Belgium plays a major role in the diamond industry
Therefore, Belgium – the country where the European Union is headquartered – plays a major role in the diamond industry and has lobbied in sanctions negotiations to keep Russian stones out of the proceedings. From an economic point of view, the dean of the Faculty of Economics at the University of Antwerp says that Europe will hurt itself with sanctions, Quinn FandenPet. By halting imports of Russian rough diamonds, the industry would be lost and relocated to Dubai or Mumbai — places that place less emphasis on transparency or sustainability than Antwerp, says Vandenpette.
Since many countries such as India, Israel or the United Arab Emirates have not joined the boycott, Russian stones are finally finding their way to the global market, explains Joachim Dunkelmann of German Federal Association for Jewelers, Jewelers and Watches (BJV). Tightening regulations or laws against Russia will have no effect on this matter.”
The Russian diamond giant is in a frenzy for diamonds
However, the Kremlin is likely to benefit from the diamond craze.
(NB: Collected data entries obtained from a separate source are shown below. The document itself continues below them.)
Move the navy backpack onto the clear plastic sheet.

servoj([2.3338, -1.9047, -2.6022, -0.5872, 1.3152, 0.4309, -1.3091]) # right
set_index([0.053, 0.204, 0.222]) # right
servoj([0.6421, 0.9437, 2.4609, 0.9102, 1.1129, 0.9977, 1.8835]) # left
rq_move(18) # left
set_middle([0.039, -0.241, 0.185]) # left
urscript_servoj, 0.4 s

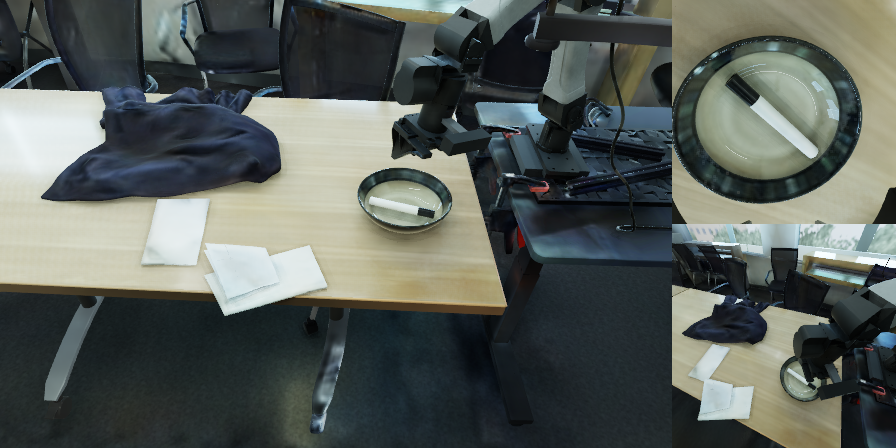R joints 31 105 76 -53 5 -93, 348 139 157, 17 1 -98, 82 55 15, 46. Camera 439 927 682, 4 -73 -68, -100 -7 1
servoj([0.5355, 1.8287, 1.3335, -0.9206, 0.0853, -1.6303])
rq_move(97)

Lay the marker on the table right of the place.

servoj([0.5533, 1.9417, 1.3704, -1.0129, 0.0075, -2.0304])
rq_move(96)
One of the largest producers is Russian diamond giant Alrosa, which it claims is “partly” owned by the state. Experts estimate the state’s share at about 33 percent. Alrosa accounts for 95 percent of Russia’s diamond production – about 27 percent worldwide. This means that at least every fourth stone on the markets around the world comes from Russia. The giant operates several mines in the Sakha region in northeastern Russia and in Arkhangelsk in the northwest, and it also has interests in mines abroad, such as in Angola.